虽然Jane出现在我正在使用的上述模式中。
可能是什么原因?
答案 0 :(得分:2)
问题是你的正则表达式在单词之前和之后捕获\s
,它也是匹配条件。
Hello Jane
因此,一旦Hello
被捕获,Jane
就会被遗忘,并且它无法匹配,因为它之前没有空格。您应该将其设为断言而不是匹配。
使用(?< = [^ a-zA-Z])而不是简单[^ a-zA-Z]。参见演示。
答案 1 :(得分:2)
由于字符重叠。

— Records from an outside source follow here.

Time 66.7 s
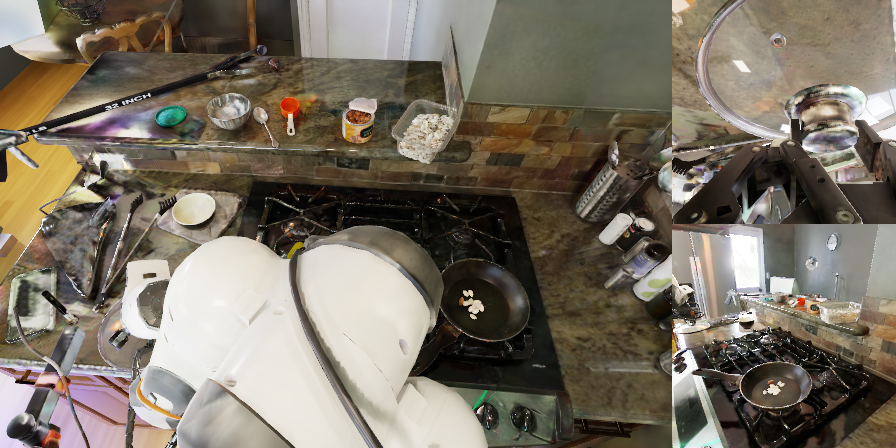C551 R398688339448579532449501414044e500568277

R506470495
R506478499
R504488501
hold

只需在前瞻中使用捕获组以捕获重叠的字符,
(?=[^A-Za-z](email,|help|BGN|won't|go|corner|issues|disconected|We|group|No|send|Bv|connecting|has|Pittsburgh,|Many|(Akustica,|Toluca|cannot|Restarting|they|not|PI2|one|condition|entire|LAN|experincing|bar|Exchange,|server|Are|PA)|OutLook|right|says|Rose|Montalvo|back|computer|are|Jane|thier|Disconnected|Nrd|and/or|network|for|Appears|e-mail|unable|Connected|then|Broadview,|issue|email|shows|available|be|we|exchange|error|address|based|My|Microsoft|received|working|created|receive|impacted|WIFI|through|connection|including|or|IL|outlook|via|facility|Everyone's|servers|Also|message|"The|your|Status|doesn't|service|SI-MBX82\.de\.bosch\.com,|next|appears|"disconnected"|Encryption|eMail/file|today|"Waiting|"send/receive"|but|it|trying|SAP|disconnected|e-mails|this|getting|can|of|connect|Incorrect|manually|is|site|an|folder"|cant|Other|have|in|Receiving|if|Plant|no|SI-MBX80\.de\.bosch\.com|that|when|online|persists\."|Customer|administrator|users|update|applications|"Disconnected"|SI-MBX81\.de\.bosch.com|The|on|lower|Some|It|contact|In|the|having)[^A-Za-z])
答案 2 :(得分:0)
如果由于某种原因你不能或不想修改你的模式并且你想要捕获重叠的匹配,你可以在循环中使用re.search
- 将搜索的起点移动到角色就在上一场比赛开始之后。
#recursive
def foo(s, p, start = 0):
m = p.search(s, start)
if not m:
return ''
return m.group() + foo(s, p, m.start() + 1)
#iterative
def foo1(s, p):
result = ''
m = p.search(s, 0)
while m:
result += m.group()
m = p.search(s, m.start() + 1)
return result
print foo(s, re.compile(p))
print foo1(s, re.compile(p))
>>>
eMail/file Encryption Incorrect email address created for Jane Rose Montalvo.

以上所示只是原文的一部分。